What you will also see, in droves, is the mid-list author, or perhaps a local author. Tickets will not be required, and this type of author will spend no small amount of time single-handedly recruiting warm bodies—any warm bodies—to come in to purchase a book. Once this author leaves the store, his or her book will likely be banished to a back shelf and forgotten, at least by the bookstore.
That same mid-list or local author will do scores of book events outside the bookstore realm, and will likely sell more copies at book festivals, independent gift and coffee shops, and speaking events than the author ever sold in a bookstore environment.
Bookstores as centers of literacy and literature are scarce. They have become places where study groups do homework in the café, and where you are likely to see an upfront display of the latest yoga DVD rather than the latest poetry collection by a Pulitzer prize winning poet. The book business in America, like almost everything else, manifests as an extension of the entertainment world.

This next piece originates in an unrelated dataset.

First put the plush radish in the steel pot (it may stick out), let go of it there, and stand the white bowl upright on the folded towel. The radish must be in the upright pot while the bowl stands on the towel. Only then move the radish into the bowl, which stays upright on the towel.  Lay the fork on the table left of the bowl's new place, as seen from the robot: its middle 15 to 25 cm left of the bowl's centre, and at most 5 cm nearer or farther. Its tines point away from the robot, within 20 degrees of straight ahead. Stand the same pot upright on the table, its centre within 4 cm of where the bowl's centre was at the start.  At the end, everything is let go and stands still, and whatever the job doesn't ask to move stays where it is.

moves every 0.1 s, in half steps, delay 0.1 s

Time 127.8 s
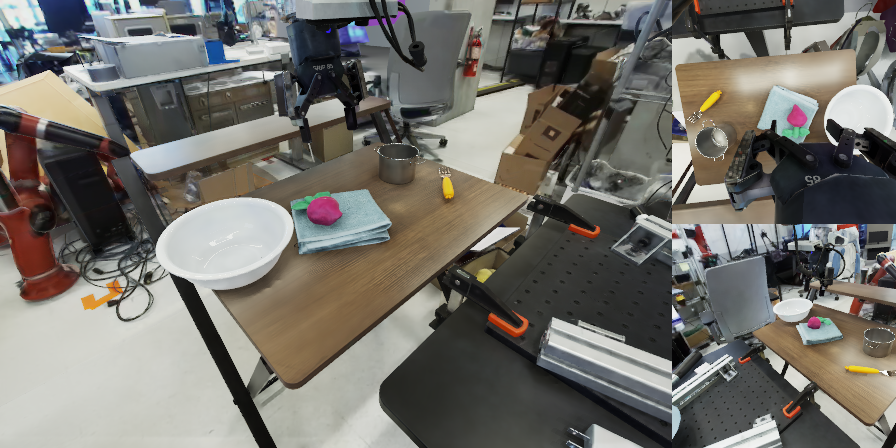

I miss the bookstore of my youth, the store where I meandered through hallowed aisles of books by all sorts of authors, where books were still produced as a quality product rather than rushed into print as a print-on-demand title, something even traditional, large publishers now do. I miss the employee who could actually name five living poets, the employee who could talk with me at length about authors like Carson McCullers or James Joyce. I miss the employee who could think for herself, rather than follow the mandates set out by management to push the latest alpha-titled-series mystery.
What’s really missing from the American bookstore and the American literary scene is the independent reader, one who can think for herself and who will browse aisles looking for something that the New York Times hasn’t stamped with approval.
I miss the reader who wouldn’t have been duped by James Frey despite his television infomercials portrayed as talk shows. The first thing I asked, when a friend mentioned Frey's “great book” was how come he’s walking around free if he’s wanted in three states? How many felons can hide after center staging themselves on Oprah?
The reader that bookstores knew and loved is missing, compliments of the international marketing conglomerate that determines a handful of publishers comprise the world’s reading list. The conglomerate, though it's made up of different corporations, functions single-mindedly.